At Netflix, we are obsessed with the best streaming experiences. We want playback to start instantly and to never stop unexpectedly in any network environment. We are also committed to protecting users’ privacy and service security without sacrificing any part of the playback experience.

To achieve that, we are efficiently using ABR (adaptive bitrate streaming) for a better playback experience, DRM (Digital Right Management) to protect our service and TLS (Transport Layer Security) to protect customer privacy and to create a safer streaming experience.

Netflix on consumer electronics devices such as TVs, set-top boxes and streaming sticks was until recently using TLS 1.2 for streaming traffic. Now we support TLS 1.3 for safer and faster experiences.

What is TLS?

For two parties to communicate securely, a secure channel is necessary. This needs to have the following three properties.

  • Authentication: Identity of the communicating party is verified.
  • Confidentiality: Data sent over the channel is only visible to the endpoints.
  • Integrity: Data sent over the channel cannot be modified by attackers without detection.

The TLS protocol is designed to provide a secure channel between two peers by providing tools and methods to achieve the above properties.

TLS 1.3

TLS 1.3 is the latest version of the Transport Layer Security protocol. It is simpler, more secure and more efficient than its predecessor.

Perfect Forward Secrecy

One thing we believe is very important at Netflix is providing PFS (Perfect Forward Secrecy).

PFS is a feature of the key exchange algorithm that assures that session keys will not be compromised, even if the server’s private key is compromised. By generating new keys for each session, PFS protects past sessions against the future compromise of secret keys.

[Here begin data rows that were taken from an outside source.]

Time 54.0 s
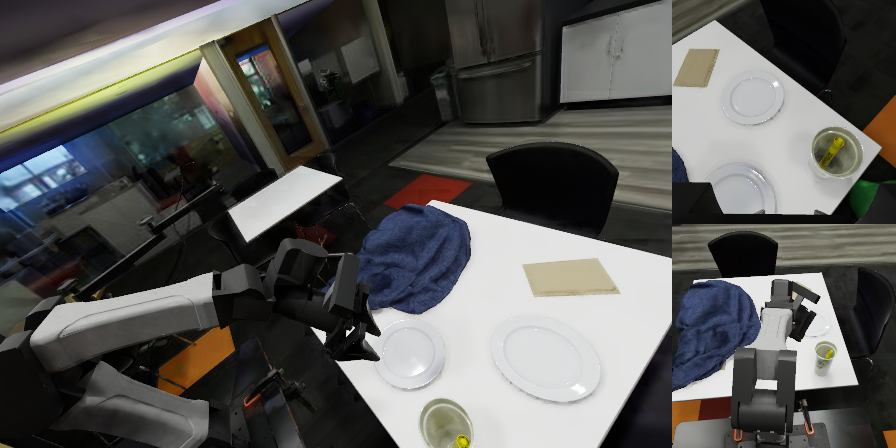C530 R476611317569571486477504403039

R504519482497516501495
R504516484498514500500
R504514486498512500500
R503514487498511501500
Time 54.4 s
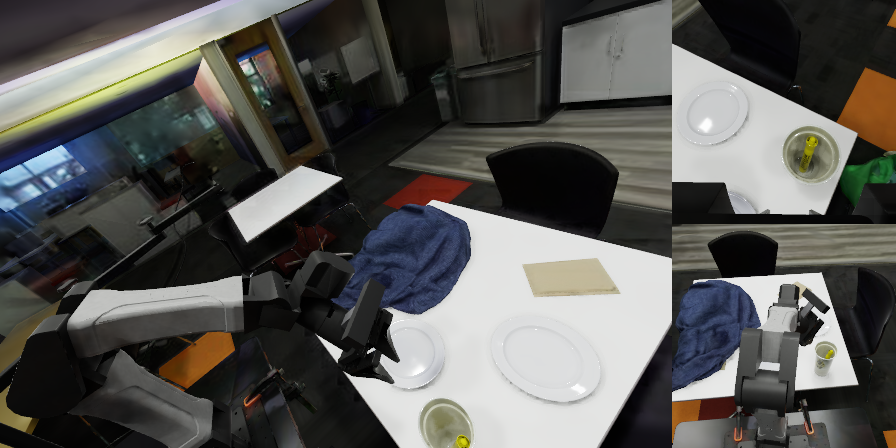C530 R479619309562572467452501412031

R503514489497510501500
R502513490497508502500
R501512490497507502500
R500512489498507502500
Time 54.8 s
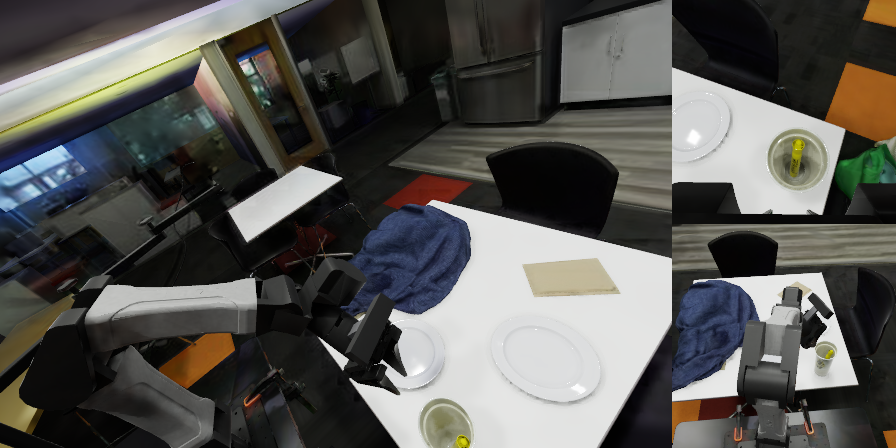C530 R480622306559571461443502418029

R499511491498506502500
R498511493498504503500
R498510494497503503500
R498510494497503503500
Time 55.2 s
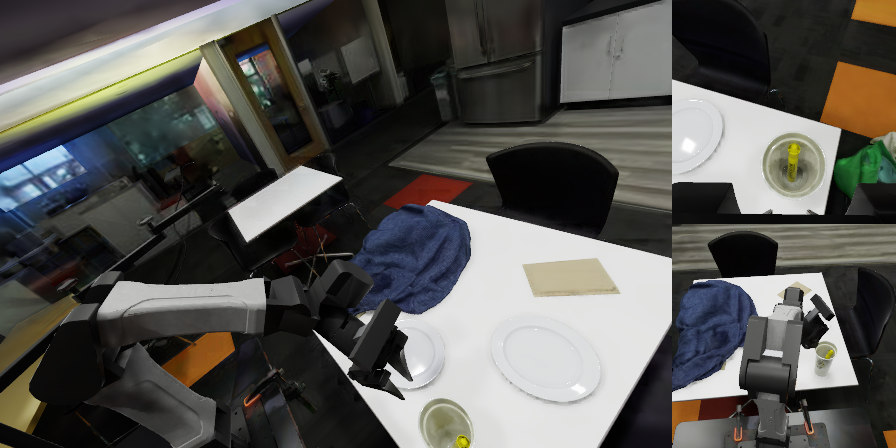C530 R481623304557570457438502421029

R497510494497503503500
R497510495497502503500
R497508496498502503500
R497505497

TLS 1.2 supports key exchange algorithms with PFS, but it also allows key exchange algorithms that do not support PFS. Even with the previous version of TLS 1.2, Netflix has always selected a key exchange algorithm that provides PFS such as ECDHE (Elliptic Curve Diffie Hellman Ephemeral). TLS 1.3, however, enforces this concept even more by removing all the key exchange algorithms that do not provide PFS, such as static RSA.

Authenticated Encryption

For encryption, TLS 1.3 removes all weak ciphers and uses only Authenticated Encryption with Associated Data (AEAD). This assures the confidentiality, integrity, and authenticity of the data. We use AES Galois/Counter Mode, as it also provides good performance and high throughput.

Secure Handshake

While the above changes are important, the most important change in TLS 1.3 is perhaps its redesign of the handshake protocol.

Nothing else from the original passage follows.